As I lay hiccuping against him, he said softly. “Ah, baby. Hell of a week for you, huh? I’m sorry for my part in it.”
I squeezed my eyes tightly closed. “You’re my best friend, Buck. Do you know how bad it feels to hate your best friend? I can’t stand to think about losing you.”
He took my face in both his hands, and he moved me away from him, so that he could look into my eyes. His own eyes were dark and serious. He said, “I’ll always be your friend. I’ll always be here for you. Listen to me, and believe that.” His fingers tightened briefly on my face, as though to press the truth of his words into my brain, and then relaxed.

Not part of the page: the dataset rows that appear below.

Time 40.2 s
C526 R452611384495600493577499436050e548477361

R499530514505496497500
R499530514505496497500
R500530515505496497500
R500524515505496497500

He pushed back my hair, and his eyes followed the path of his hands, tracing over my face as though memorizing it. He said softly, but steadily, “We have some papers to sign, okay? We’ve got some growing up to do, some things to face. But between us, it’s okay. I’ll always be there for you, Rainey. I’ll always be your friend.”
I tried to draw in a deep breath, hiccuped and nodded. He pulled out a handkerchief. I blew my nose.
He said, “What happened up there?”
So I told him about Sandy Lanier, about Letty Cranston’s phone call and the affair that Leo White had had, and how David Kines had threatened to have Leo killed. I told him how Sandy had reacted when she met Hero and learned of Mickey’s death, and about Ringo showing up, lost and alone, at the campsite. I even told him about my call to David Kines.